Combining EDX with electron energy loss spectroscopy (EELS) locates and quantifies elements in insoluble compounds in dehydrated material. It is valuable for revealing the composition of crystals in plant tissues, and was used by Lichtenberger and Neumann (1997) for confirming the identity of crystals of Ca oxalate, SiO₂ deposits, Zn-silicates in cell walls, and Cu-chelates in idioblasts.

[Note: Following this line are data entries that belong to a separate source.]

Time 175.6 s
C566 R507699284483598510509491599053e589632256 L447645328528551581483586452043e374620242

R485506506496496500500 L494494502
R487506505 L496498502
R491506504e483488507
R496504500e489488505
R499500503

Secondary ion mass spectrometry (SIMS) uses a beam of primary ions (+ or –) to sputter secondary ions from the surface of a sample. These may be cations or anions or neutral, and are sorted by the mass spectrometer according to their mass. This reveals the nature and amount of the element that produced them. The great advantage of this technique is that it can analyse elements of any atomic number (all elements and isotopes) with great sensitivity. The power to sort isotopes opens up limitless possibilities for tracer studies with exact homologues of the native elements (see ‘Tracer elements’). Stable isotopes may be used for continuous-labelling and pulse-chase studies of exchange and transport. Until very recently it was universally used with dry specimens. The use of SIMS with cryo-fixed, fully-hydrated, smooth-planed material has been pioneered by Metzner et al. (2008, 2010a , 2010b ), who have produced amazing semiquantitative images of the very fine-scale exchanges of K and Na from xylem vessels into the cell-wall apoplast of xylem parenchyma and surrounding cells. To combine the SIMS images with anatomical images it was necessary to move the specimens to a cryo-SEM. The long time for collection of the images (up to 8 h), and the awkward need to transfer the specimen between two instruments, enforce a strong limitation on the number of samples that can be analysed, but we look forward to the formulation of a whole new science of tissue/element relations.